Building a CVAE for Novel Molecule Generation using SELFIES

Introduction
Generating novel molecules with desired properties is a key challenge in drug discovery and material science. Traditional methods rely on combinatorial chemistry, but AI-driven approaches using generative models like Variational Autoencoders (VAE) have proven effective. In this post, we will explore how a Conditional Variational Autoencoder (CVAE) can be used for molecule generation using SELFIES (SELF-referencing Embedded Strings), a more robust molecular representation than SMILES.
Why SELFIES over SMILES?
SMILES (Simplified Molecular Input Line Entry System) is widely used for molecular representation, but it suffers from validity issues—many randomly generated SMILES strings do not correspond to valid molecules. SELFIES, on the other hand, guarantees validity by design, making it a better choice for generative models.
Understanding the CVAE Approach
A CVAE is an extension of the standard VAE that incorporates conditional information to guide the generation process. In our case, molecular properties (e.g., logP, QED, molecular weight) serve as conditioning factors, allowing us to generate molecules with desired characteristics.
The CVAE consists of:
Encoder: Converts a SELFIES sequence into a latent space representation.

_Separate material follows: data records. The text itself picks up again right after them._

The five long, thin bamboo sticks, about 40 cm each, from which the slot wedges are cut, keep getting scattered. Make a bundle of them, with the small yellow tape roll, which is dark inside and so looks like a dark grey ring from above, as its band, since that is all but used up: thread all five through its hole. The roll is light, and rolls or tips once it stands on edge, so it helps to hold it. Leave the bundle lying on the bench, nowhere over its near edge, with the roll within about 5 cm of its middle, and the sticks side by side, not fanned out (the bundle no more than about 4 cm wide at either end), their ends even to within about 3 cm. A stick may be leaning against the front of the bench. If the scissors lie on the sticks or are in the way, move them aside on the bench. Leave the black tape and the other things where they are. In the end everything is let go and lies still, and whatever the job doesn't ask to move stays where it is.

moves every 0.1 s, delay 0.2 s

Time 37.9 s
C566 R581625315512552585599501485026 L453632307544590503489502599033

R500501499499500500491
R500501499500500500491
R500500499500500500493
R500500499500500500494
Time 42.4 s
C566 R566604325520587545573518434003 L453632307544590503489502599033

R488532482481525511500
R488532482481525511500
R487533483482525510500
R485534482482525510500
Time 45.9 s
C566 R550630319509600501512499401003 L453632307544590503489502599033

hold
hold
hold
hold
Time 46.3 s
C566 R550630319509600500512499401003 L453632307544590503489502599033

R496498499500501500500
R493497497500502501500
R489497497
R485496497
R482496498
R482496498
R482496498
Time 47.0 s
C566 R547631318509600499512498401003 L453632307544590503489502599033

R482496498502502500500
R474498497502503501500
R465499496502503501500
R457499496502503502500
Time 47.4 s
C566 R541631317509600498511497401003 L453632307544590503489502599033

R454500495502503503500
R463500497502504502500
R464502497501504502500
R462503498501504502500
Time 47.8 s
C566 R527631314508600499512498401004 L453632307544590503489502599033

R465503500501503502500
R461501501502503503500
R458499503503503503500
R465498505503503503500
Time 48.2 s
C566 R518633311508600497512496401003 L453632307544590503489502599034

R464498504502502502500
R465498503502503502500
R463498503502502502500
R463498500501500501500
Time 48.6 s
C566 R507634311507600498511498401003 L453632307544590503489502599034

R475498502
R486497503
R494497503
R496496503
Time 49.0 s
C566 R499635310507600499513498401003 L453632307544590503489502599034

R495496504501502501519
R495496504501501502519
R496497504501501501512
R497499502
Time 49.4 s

Latent Space: A compressed, probabilistic representation of molecular features.
Decoder: Maps latent representations back to SELFIES strings, generating new molecules.
Dataset Preparation
We used the ZINC 250k and QM9 datasets, converting SMILES to SELFIES for training. We also normalized molecular property values to ensure effective conditioning in the CVAE.
Model Architecture
Our CVAE implementation consists of:
Tokenization: Converting SELFIES into one-hot encoded sequences.
Encoder (BiLSTM/GRU): Processes input SELFIES strings and encodes them into latent vectors.
Latent Representation: A mean and variance representation from which latent vectors are sampled.
Decoder (LSTM/GRU): Takes the latent representation and reconstructs the original molecule.
Property Conditioning: Molecular properties are concatenated with latent vectors to guide generation.
Training the Model
Steps:
Convert SMILES to SELFIES and tokenize the sequences.
Train the CVAE with a reconstruction loss (cross-entropy) and KL divergence.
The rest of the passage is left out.